Learning Python in the age of autocomplete: a pedagogical bet
Teachers · developers · Python community
Talk · 20 min + Q&A
When an AI assistant can hand over working code in seconds, what is a programming student supposed to learn? Drawing on six years teaching Python at university, I argue that writing code from scratch matters less than specifying behavior, reading code critically, and noticing the gap between intent and implementation. I illustrate it with Maieutic, the environment I built to train those durable skills instead of producing code.
How to assess when students use AI: from fear to redesign
Teachers · academic leadership teams
Talk · 60 min (or 3h Workshop)
AI detectors don't work. Banning use doesn't either. I propose a practical framework for redesigning assessments in the LLM era, with concrete examples from courses that have shifted the needle: rubrics that incorporate AI use as a criterion, oral exams, portfolios, and projects that assume access to the tool.
Learning with AI, not from AI: LLMs as Socratic companions
Academics · education researchers · teaching innovation teams
Talk · 45 min
A conceptual framework I'm exploring in my doctoral research, illustrated through Maieutic. I argue that most current AI use in education replicates a banking model of information transfer — and that an alternative exists: using LLMs as Socratic interlocutors that return questions instead of answers.
How to use AI to learn better (without letting AI learn for you)

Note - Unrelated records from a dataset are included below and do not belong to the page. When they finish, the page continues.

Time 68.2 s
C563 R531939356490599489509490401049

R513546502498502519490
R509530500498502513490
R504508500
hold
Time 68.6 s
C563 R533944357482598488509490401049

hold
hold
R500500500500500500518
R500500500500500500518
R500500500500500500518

Undergraduate students · upper secondary students
Talk · 45 min + 15 min Q&A
Not a talk about "using ChatGPT well." A talk about the difference between being efficient and learning — two things that often contradict each other. Live demos show how the same question, asked three different ways, produces three very different learning outcomes.

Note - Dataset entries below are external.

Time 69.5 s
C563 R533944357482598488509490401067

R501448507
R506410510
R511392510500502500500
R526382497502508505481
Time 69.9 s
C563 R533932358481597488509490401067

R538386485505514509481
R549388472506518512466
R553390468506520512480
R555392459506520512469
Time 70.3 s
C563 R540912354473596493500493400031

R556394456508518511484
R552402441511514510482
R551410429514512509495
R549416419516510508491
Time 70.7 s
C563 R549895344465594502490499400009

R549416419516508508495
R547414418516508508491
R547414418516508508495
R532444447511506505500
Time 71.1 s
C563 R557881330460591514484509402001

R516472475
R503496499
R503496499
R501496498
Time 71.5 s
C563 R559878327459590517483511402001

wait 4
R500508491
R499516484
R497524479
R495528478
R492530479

Does AI think? An honest conversation for teenagers
Secondary school students
Talk · 45 min
No jargon, no paternalism, no alarmism. A direct conversation about what a language model is and isn't, why it sometimes gets things confidently wrong, and what that means for how they study, decide, and relate to information.
From the classroom to an international hackathon
Undergraduate students · CS and Innovation programs
Talk · 30–45 min
The story of how a project that started as a research question ended up competing — and winning — in a global Anthropic hackathon. Designed for students who feel "these things aren't for them."
Your career isn't linear: data science, research, teaching and startups
Undergraduate students · professional mentoring
Talk · 30–45 min
BCI → Uber Eats → UDD → PhD in AI. A narrative talk about the leaps, pauses, and decisions that didn't seem to make sense at the time but, looking back, formed a coherent path.